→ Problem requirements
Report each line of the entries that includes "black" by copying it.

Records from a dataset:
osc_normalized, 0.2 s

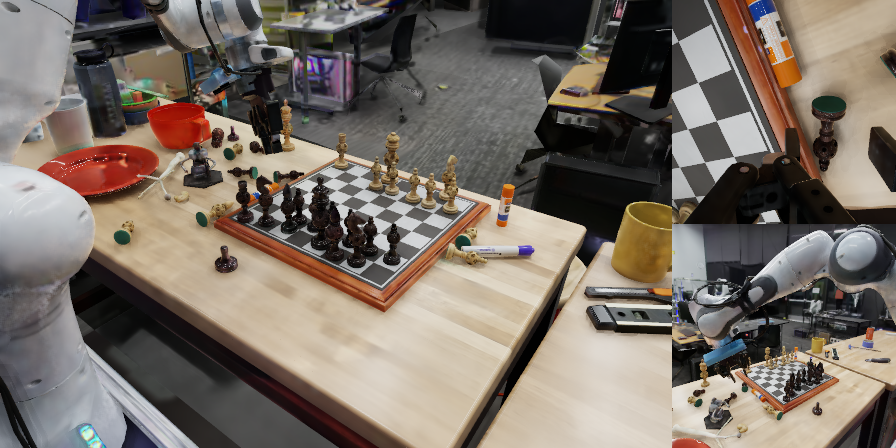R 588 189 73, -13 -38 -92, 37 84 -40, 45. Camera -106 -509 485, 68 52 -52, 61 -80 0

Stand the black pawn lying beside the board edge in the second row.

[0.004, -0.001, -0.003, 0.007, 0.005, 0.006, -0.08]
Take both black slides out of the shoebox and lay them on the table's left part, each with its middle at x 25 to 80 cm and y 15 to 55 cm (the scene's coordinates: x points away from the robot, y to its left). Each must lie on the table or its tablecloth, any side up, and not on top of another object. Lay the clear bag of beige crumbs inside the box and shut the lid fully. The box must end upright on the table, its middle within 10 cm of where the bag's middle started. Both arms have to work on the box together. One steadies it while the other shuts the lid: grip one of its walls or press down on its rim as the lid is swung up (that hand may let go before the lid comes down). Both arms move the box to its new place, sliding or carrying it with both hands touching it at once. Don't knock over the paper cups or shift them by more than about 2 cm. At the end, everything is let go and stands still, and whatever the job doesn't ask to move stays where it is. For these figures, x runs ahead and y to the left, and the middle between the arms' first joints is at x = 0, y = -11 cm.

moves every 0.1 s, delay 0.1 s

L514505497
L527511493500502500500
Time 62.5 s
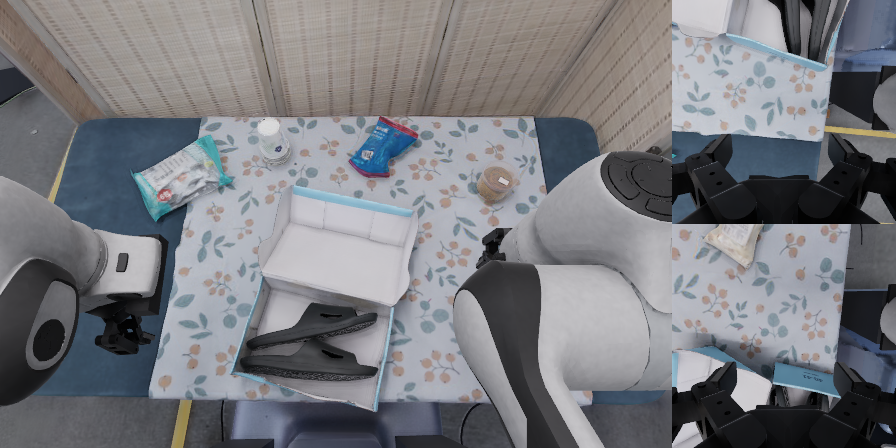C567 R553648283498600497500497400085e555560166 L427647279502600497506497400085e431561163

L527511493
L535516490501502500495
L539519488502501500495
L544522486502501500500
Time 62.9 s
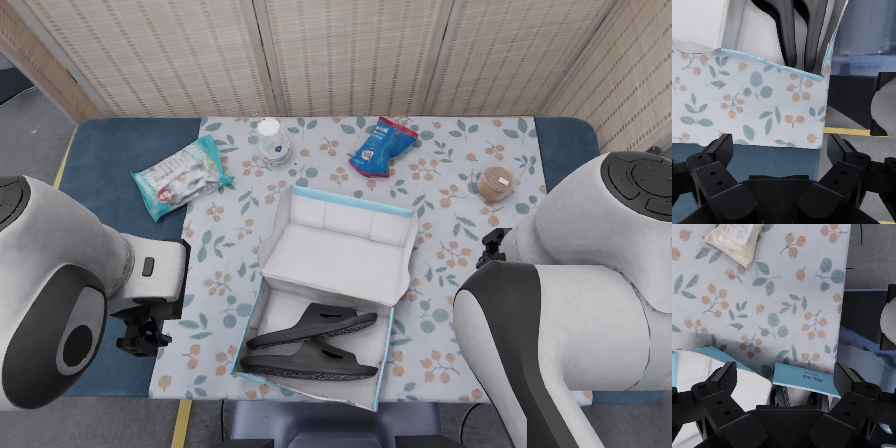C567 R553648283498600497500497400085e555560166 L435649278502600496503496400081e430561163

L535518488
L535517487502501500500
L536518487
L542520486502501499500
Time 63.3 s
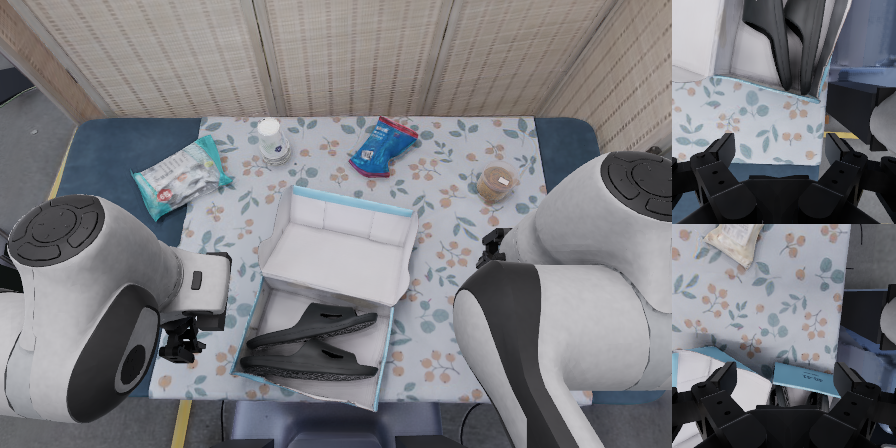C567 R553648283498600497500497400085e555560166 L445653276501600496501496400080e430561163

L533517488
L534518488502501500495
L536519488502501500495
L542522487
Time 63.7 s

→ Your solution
Stand the black pawn lying beside the board edge in the second row.
Take both black slides out of the shoebox and lay them on the table's left part, each with its middle at x 25 to 80 cm and y 15 to 55 cm (the scene's coordinates: x points away from the robot, y to its left). Each must lie on the table or its tablecloth, any side up, and not on top of another object. Lay the clear bag of beige crumbs inside the box and shut the lid fully. The box must end upright on the table, its middle within 10 cm of where the bag's middle started. Both arms have to work on the box together. One steadies it while the other shuts the lid: grip one of its walls or press down on its rim as the lid is swung up (that hand may let go before the lid comes down). Both arms move the box to its new place, sliding or carrying it with both hands touching it at once. Don't knock over the paper cups or shift them by more than about 2 cm. At the end, everything is let go and stands still, and whatever the job doesn't ask to move stays where it is. For these figures, x runs ahead and y to the left, and the middle between the arms' first joints is at x = 0, y = -11 cm.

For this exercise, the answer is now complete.